The sequence of the S. typhi genome, together with E. coli K12 (ref. 14) and 0157:H7 (ref. 16), reveals an unexpectedly large diversity in gene complements among these organisms. Much of this diversity is located in discrete gene clusters that are spread throughout the different genomes. In contrast to this diversity, these enteric microorganisms exhibit marked synteny in their large-scale genomic organization, bearing in mind that E. coli and S. enterica diverged about 100 Myr ago28. The conserved genes may be a reflection of the basic lifestyle of the bacteria, requiring intestine colonization, environmental survival and transmission. The unique gene clusters probably contribute to adaptation to environmental niches and to pathogenicity. The pseudogene complement of S. typhi has implications for our understanding of the tight host restriction of this organism, and raises the question of whether it may be possible to eradicate S. typhi and typhoid fever altogether.

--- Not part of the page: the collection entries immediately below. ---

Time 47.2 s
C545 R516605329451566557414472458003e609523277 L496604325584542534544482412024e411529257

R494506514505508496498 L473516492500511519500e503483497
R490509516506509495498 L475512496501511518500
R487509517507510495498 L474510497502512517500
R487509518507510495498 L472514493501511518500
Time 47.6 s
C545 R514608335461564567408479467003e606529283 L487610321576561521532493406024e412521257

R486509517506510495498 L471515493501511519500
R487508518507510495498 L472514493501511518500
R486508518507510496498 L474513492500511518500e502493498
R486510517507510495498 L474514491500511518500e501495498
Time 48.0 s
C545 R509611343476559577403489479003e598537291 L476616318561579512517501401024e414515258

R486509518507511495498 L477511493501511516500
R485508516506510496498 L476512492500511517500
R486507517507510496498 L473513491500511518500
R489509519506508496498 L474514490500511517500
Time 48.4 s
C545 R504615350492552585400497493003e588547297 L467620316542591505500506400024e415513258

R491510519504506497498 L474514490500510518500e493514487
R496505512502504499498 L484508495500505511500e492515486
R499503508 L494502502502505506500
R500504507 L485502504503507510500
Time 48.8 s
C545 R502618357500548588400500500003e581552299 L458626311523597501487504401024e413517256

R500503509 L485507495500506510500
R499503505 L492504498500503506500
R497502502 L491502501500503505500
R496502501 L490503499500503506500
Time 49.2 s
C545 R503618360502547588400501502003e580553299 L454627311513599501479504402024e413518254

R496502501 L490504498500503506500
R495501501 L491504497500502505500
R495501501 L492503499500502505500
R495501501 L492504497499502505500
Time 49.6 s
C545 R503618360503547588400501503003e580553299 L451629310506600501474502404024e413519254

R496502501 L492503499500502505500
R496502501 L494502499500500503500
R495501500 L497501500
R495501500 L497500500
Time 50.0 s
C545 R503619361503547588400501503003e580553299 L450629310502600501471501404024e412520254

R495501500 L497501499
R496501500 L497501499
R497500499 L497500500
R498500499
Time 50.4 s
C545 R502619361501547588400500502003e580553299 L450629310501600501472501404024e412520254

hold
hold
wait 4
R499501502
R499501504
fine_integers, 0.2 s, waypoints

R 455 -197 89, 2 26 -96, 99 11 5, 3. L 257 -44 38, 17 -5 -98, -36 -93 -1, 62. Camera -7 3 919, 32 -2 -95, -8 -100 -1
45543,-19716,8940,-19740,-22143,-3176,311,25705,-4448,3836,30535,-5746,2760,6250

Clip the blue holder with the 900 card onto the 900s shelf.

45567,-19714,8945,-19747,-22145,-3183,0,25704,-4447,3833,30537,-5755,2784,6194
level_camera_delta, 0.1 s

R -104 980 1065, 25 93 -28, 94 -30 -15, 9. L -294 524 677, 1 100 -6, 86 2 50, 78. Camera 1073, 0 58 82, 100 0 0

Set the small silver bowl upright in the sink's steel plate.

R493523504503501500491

Salmonella typhi CT18 was isolated in December 1993, at the Mekong Delta region of Vietnam, from a 9-year-old girl who was suffering from typhoid. The strain was isolated from blood using routine culture methods23, and after serological and metabolic confirmation of the strain as S. typhi it was immediately frozen in glycerol at -70 °C. The genome sequence was obtained from 97,000 end sequences (giving 7.9× coverage) derived from several pUC18 genomic shotgun libraries (with insert sizes ranging from 1.4 to 4.0 kb) using dye terminator chemistry on ABI377 automated sequencers. This was supplemented with 0.7× sequence coverage from M13mp18 libraries with similar insert sizes. End sequences from a larger insert plasmid (pSP64; 1.9× clone coverage, 10–14-kb insert size) and lambda (lambda-FIX-II; 0.4× clone coverage, 20–22-kb insert size) libraries were used as a scaffold, and the final assembly was verified by comparison with restriction-enzyme digest patterns using pulsed-field gel electrophoresis (data not shown). Total sequence coverage was 9.1×. The sequence was assembled, finished and annotated as described29, using Artemis30 to collate data and facilitate annotation. In addition we used a genefinder that was trained specifically for S. typhi, which uses a hidden Markov model with modules for the coding region, start and stop codons, and the ribosome-binding site (T.S.L. and A.K., unpublished data). The genome and proteome sequences of S. typhi and S. typhimurium or E. coli were compared in parallel to identify deletions and insertions using the Artemis Comparison Tool (ACT) (K. Rutherford, unpublished data; see also Pseudogenes had one or more mutations that would ablate expression, and were identified by direct comparison with S. typhimurium; each of the inactivating mutations was subsequently checked against the original sequencing data.